What Pressure Reveals
Two years ago—though it feels both distant and immediate—I was home with a one-month-old daughter when a gallery asked if I could prepare three finished sculptures by May.
For many artists, that might sound manageable. For me, it was daunting.
I am not a production artist. I don’t replicate forms endlessly or work half-consciously while something hums in the background. Each piece takes time—sometimes painful time. Ideas arrive slowly, shaped by contemplation, doubt, and the need for each work to be distinct from the last. Nothing happens overnight, and when it does happen quickly, it usually hurts.
Still, I agreed.
At the time, I was working ten-hour shifts, often driving coworkers home afterward. Some nights I’d run a short loop just to clear my head, then head straight into the basement, pulling on overalls and carving until exhaustion made it unsafe to continue. This was during a two-week rotation, which meant working Saturdays as well. Sleep became a deficit. If eight hours was the goal, I was living on four to six—sometimes less.

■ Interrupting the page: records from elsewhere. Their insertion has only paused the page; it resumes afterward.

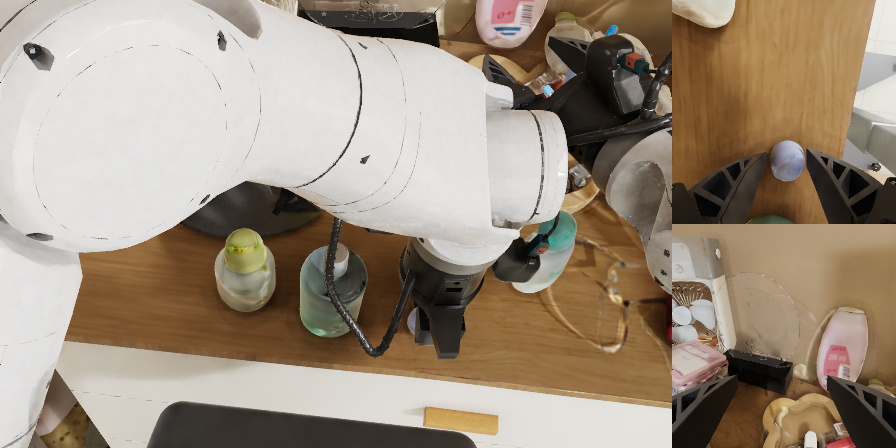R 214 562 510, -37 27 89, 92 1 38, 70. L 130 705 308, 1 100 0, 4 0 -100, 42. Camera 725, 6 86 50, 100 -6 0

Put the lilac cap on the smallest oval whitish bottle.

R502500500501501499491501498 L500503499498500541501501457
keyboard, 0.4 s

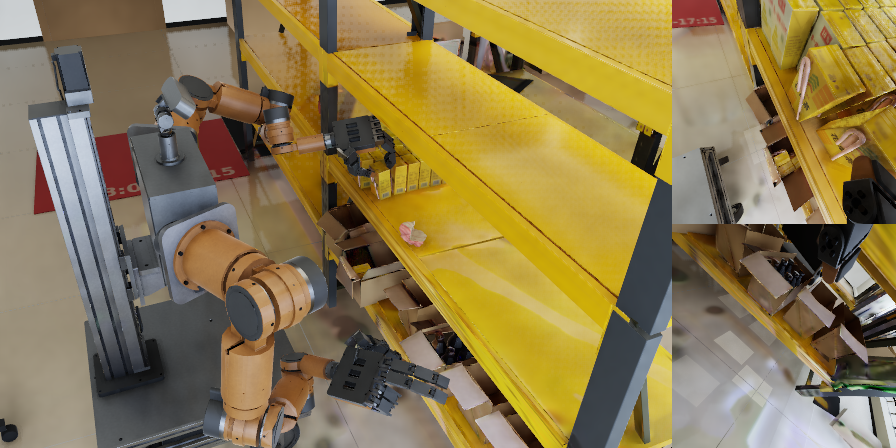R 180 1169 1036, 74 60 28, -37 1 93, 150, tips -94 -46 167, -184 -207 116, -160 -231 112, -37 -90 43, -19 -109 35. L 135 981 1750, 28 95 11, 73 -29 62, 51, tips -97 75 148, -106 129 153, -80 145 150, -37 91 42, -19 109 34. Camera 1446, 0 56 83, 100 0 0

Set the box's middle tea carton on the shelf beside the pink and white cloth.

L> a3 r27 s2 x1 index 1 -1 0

And yet, the work I produced during that period remains among my strongest.
The Role of Pressure
Looking back, I understand why. The request from a reputable gallery, combined with the responsibility of providing for a newborn, created a pressure I couldn’t escape. Survival became motivation. The desire to be better than yesterday wasn’t philosophical—it was necessary.
That kind of pressure strips away excess. It forces clarity. It reveals what matters.
I was reminded of this recently in an entirely different context.
A Night in the Storm
After a family gathering nearly an hour and a half away, I began driving home through worsening snow squalls. Visibility dropped to nothing, then cleared just long enough to reveal another drift ahead. The road became a tunnel of white noise and instinct.
I had good tires. A solid vehicle. Music loud enough to keep me alert. There was a strange focus that set in—the kind that appears when there’s only one job: get through.
Near home, I realized I’d made a selfish mistake. My brother was still stranded nearly an hour back, stuck in the middle of nowhere as conditions worsened. Without much hesitation, I turned around.
What followed was hours of frozen wind, soaked clothing, cars abandoned in ditches, pulling strangers free, getting stuck myself, then helping coordinate a long, roundabout rescue. At one point, I rolled into a gas station with the gauge reading negative distance—somehow still moving, rationed by the hybrid system just long enough to survive the last stretch.
I was wired. Focused. All or nothing.
My sister-in-law later told me she didn’t recognize my voice when I spoke to her. That survival self had taken over.
Why This Matters to Art
As viewers, it’s easy to miss what goes into a finished work. The sweat. The exhaustion. The moments where failure feels imminent.
Van Gogh is an obvious example—not because of his suffering alone, but because his work holds both torment and grace at once. We feel it. His paintings carry the tension between despair and reverence for life, fused into something enduring.
I believe that kind of intensity—whether born of necessity, responsibility, or sheer will—brings us closer to our core selves. When an artist works from that place, something transfers through the medium. Not consciously. Not deliberately. But unmistakably.
What Endures
Sometimes, it’s the need to overcome—regardless of circumstance—that deepens the value of the work. Not because suffering is noble, but because pressure reveals truth. It strips away pretension and leaves only what’s essential.
When that drive finds its way into the work, it gives the piece a pulse. A weight. A presence.
And perhaps that’s what we respond to most—not perfection, but the quiet evidence that someone pushed through something real to bring it into being.